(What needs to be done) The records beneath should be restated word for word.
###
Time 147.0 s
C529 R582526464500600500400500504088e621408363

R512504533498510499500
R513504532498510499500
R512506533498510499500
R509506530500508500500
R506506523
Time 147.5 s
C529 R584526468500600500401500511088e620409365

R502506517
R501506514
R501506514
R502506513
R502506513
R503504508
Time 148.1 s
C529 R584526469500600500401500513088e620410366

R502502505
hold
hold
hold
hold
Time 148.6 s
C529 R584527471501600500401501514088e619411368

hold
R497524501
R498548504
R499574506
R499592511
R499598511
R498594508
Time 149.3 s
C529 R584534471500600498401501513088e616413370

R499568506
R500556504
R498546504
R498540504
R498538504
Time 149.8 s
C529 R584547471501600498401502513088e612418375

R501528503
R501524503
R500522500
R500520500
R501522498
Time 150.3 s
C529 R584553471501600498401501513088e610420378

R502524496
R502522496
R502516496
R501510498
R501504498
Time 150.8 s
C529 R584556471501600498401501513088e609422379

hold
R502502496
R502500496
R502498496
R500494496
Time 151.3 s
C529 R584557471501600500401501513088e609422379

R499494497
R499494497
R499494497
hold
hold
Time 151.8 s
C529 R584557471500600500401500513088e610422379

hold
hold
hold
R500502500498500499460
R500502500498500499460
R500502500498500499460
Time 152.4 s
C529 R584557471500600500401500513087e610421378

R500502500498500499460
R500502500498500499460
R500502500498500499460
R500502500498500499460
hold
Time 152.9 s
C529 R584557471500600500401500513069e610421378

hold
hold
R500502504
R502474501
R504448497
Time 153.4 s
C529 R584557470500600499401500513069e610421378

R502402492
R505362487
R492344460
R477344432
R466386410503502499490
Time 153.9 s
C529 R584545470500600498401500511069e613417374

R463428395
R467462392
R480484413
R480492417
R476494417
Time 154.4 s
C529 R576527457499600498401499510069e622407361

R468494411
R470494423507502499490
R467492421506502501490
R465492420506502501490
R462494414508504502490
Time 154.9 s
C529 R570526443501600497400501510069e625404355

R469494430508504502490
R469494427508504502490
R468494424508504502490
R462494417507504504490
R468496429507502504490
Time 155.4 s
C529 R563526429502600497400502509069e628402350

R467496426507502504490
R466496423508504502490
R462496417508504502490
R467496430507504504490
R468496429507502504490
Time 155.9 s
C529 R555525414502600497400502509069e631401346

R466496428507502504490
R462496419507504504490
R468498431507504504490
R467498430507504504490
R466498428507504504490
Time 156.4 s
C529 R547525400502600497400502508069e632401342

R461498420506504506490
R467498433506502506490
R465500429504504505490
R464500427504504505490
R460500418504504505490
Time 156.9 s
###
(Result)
Time 147.0 s
C529 R582526464500600500400500504088e621408363

R512504533498510499500
R513504532498510499500
R512506533498510499500
R509506530500508500500
R506506523
Time 147.5 s
C529 R584526468500600500401500511088e620409365

R502506517
R501506514
R501506514
R502506513
R502506513
R503504508
Time 148.1 s
C529 R584526469500600500401500513088e620410366

R502502505
hold
hold
hold
hold
Time 148.6 s
C529 R584527471501600500401501514088e619411368

hold
R497524501
R498548504
R499574506
R499592511
R499598511
R498594508
Time 149.3 s
C529 R584534471500600498401501513088e616413370

R499568506
R500556504
R498546504
R498540504
R498538504
Time 149.8 s
C529 R584547471501600498401502513088e612418375

R501528503
R501524503
R500522500
R500520500
R501522498
Time 150.3 s
C529 R584553471501600498401501513088e610420378

R502524496
R502522496
R502516496
R501510498
R501504498
Time 150.8 s
C529 R584556471501600498401501513088e609422379

hold
R502502496
R502500496
R502498496
R500494496
Time 151.3 s
C529 R584557471501600500401501513088e609422379

R499494497
R499494497
R499494497
hold
hold
Time 151.8 s
C529 R584557471500600500401500513088e610422379

hold
hold
hold
R500502500498500499460
R500502500498500499460
R500502500498500499460
Time 152.4 s
C529 R584557471500600500401500513087e610421378

R500502500498500499460
R500502500498500499460
R500502500498500499460
R500502500498500499460
hold
Time 152.9 s
C529 R584557471500600500401500513069e610421378

hold
hold
R500502504
R502474501
R504448497
Time 153.4 s
C529 R584557470500600499401500513069e610421378

R502402492
R505362487
R492344460
R477344432
R466386410503502499490
Time 153.9 s
C529 R584545470500600498401500511069e613417374

R463428395
R467462392
R480484413
R480492417
R476494417
Time 154.4 s
C529 R576527457499600498401499510069e622407361

R468494411
R470494423507502499490
R467492421506502501490
R465492420506502501490
R462494414508504502490
Time 154.9 s
C529 R570526443501600497400501510069e625404355

R469494430508504502490
R469494427508504502490
R468494424508504502490
R462494417507504504490
R468496429507502504490
Time 155.4 s
C529 R563526429502600497400502509069e628402350

R467496426507502504490
R466496423508504502490
R462496417508504502490
R467496430507504504490
R468496429507502504490
Time 155.9 s
C529 R555525414502600497400502509069e631401346

R466496428507502504490
R462496419507504504490
R468498431507504504490
R467498430507504504490
R466498428507504504490
Time 156.4 s
C529 R547525400502600497400502508069e632401342

R461498420506504506490
R467498433506502506490
R465500429504504505490
R464500427504504505490
R460500418504504505490
Time 156.9 s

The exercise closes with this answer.